How to Troubleshoot Multiple Power Supply Unit (PSU) Failures Detected on Intel® Server System S9200WK Family

Environment

Intel® Server System S9200WK Family

osindependentfamily

BUILT IN - ARTICLE INTRO SECOND COMPONENT
Summary

Troubleshooting steps for errors seen in the logs related to to power, power supplies, or fans

Description

Examples of error messages seen in the logs:

  • PSU2, AC lost, AC removed.
  • Non-Redundant, sufficient from insufficient. The system is not running in redundant power supply mode. This event is accompanied by specific power supply error Alternating Current (AC) lost.
  • Non-Redundant, Insufficient. System is not running in redundant power supply mode.
Resolution

Step 1:

  1. Update the BIOS firmware (FW) to the latest version available (Version 22010091 or newer). There were fixes added to the power supply unit (PSU) firmware (FW) and Baseboard Management Controller (BMC) communication.

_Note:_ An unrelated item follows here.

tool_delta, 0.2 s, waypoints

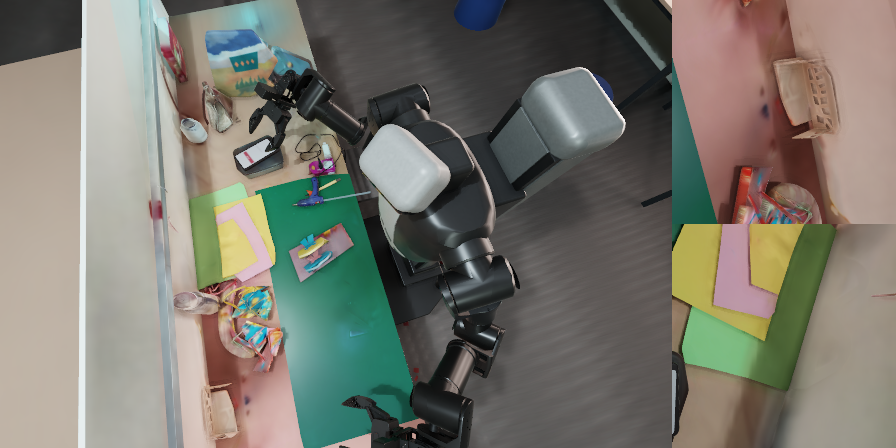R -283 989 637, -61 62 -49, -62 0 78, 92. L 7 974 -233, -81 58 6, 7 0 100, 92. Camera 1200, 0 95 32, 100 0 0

You can refer to the BMC and Field Replaceable Unit and Sensor Data Record (FRUSDR) release notes.
  2. After the BIOS FW has been updated, if there are still PSU issues, follow Step 2 below.

Step 2:

Workaround: Multiple PSU failures detected

  • If you see errors in the logs related to power, power supplies, or fans, note the color of the status Light-emitting diodes (LEDs) and check the sensors to see if the readings are normal or abnormal.
    • The power supplies (PS1, PS2, PS3) should be within normal ranges for Input Power, Curr Out %, Inlet Temp, Temperature, and redundancy (2+1).
  • If the sensor readings look abnormal, perform troubleshooting to see which of the suspect PSUs are actually bad by swapping them around.
    • Does the problem follow the PSU swap?
  • If the sensor readings look normal, but there are power-related errors in the logs, check the Status LEDs.
    •  If the PSUs have amber LEDs on all the time when running heavy workload, there is a workaround. Running the command below should make amber LED go away:

Command: Disable Power Supply Cold Redundancy. ipmitool raw 0x30 0x2d 0x01 0x00

example image

  • If running the command above does not solve the issues reported in the logs, and you have already cross-checked the PSUs (by swapping PSUs around around), but the LED is still  amber, the suspect PSU will need to be replaced. 

False Alarm: Nodes report AC lost

  •  Check for false alarms.
    • If the amber LED does go away, but you still see AC lost error messages in the logs, check to see if the logs show errors logged by the slave node.

example image